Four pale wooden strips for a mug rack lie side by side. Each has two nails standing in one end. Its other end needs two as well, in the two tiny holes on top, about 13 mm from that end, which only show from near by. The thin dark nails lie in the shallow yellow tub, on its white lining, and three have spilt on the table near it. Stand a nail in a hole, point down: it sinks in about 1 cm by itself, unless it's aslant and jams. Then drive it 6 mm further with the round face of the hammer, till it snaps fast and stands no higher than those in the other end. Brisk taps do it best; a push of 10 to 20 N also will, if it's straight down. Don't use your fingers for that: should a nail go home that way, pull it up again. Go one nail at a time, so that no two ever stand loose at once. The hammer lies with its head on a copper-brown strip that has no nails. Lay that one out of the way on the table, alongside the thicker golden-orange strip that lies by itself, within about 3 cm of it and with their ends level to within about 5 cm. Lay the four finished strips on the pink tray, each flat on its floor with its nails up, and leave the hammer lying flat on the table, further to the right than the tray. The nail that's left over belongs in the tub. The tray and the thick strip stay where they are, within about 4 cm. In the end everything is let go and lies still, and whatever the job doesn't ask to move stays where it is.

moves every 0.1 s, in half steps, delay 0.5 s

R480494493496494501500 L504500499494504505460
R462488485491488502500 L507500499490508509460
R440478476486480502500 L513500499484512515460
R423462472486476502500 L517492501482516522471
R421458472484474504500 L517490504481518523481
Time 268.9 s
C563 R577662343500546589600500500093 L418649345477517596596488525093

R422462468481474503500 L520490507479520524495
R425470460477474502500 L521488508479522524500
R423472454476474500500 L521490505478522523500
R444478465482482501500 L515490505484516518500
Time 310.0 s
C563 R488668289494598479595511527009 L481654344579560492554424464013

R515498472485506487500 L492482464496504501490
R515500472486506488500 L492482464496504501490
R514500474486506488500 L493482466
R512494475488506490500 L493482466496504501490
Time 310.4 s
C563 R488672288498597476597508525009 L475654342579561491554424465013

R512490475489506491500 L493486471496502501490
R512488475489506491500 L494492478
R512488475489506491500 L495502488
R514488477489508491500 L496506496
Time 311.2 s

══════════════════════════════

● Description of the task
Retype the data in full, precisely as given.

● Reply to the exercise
Four pale wooden strips for a mug rack lie side by side. Each has two nails standing in one end. Its other end needs two as well, in the two tiny holes on top, about 13 mm from that end, which only show from near by. The thin dark nails lie in the shallow yellow tub, on its white lining, and three have spilt on the table near it. Stand a nail in a hole, point down: it sinks in about 1 cm by itself, unless it's aslant and jams. Then drive it 6 mm further with the round face of the hammer, till it snaps fast and stands no higher than those in the other end. Brisk taps do it best; a push of 10 to 20 N also will, if it's straight down. Don't use your fingers for that: should a nail go home that way, pull it up again. Go one nail at a time, so that no two ever stand loose at once. The hammer lies with its head on a copper-brown strip that has no nails. Lay that one out of the way on the table, alongside the thicker golden-orange strip that lies by itself, within about 3 cm of it and with their ends level to within about 5 cm. Lay the four finished strips on the pink tray, each flat on its floor with its nails up, and leave the hammer lying flat on the table, further to the right than the tray. The nail that's left over belongs in the tub. The tray and the thick strip stay where they are, within about 4 cm. In the end everything is let go and lies still, and whatever the job doesn't ask to move stays where it is.

moves every 0.1 s, in half steps, delay 0.5 s

R480494493496494501500 L504500499494504505460
R462488485491488502500 L507500499490508509460
R440478476486480502500 L513500499484512515460
R423462472486476502500 L517492501482516522471
R421458472484474504500 L517490504481518523481
Time 268.9 s
C563 R577662343500546589600500500093 L418649345477517596596488525093

R422462468481474503500 L520490507479520524495
R425470460477474502500 L521488508479522524500
R423472454476474500500 L521490505478522523500
R444478465482482501500 L515490505484516518500
Time 310.0 s
C563 R488668289494598479595511527009 L481654344579560492554424464013

R515498472485506487500 L492482464496504501490
R515500472486506488500 L492482464496504501490
R514500474486506488500 L493482466
R512494475488506490500 L493482466496504501490
Time 310.4 s
C563 R488672288498597476597508525009 L475654342579561491554424465013

R512490475489506491500 L493486471496502501490
R512488475489506491500 L494492478
R512488475489506491500 L495502488
R514488477489508491500 L496506496
Time 311.2 s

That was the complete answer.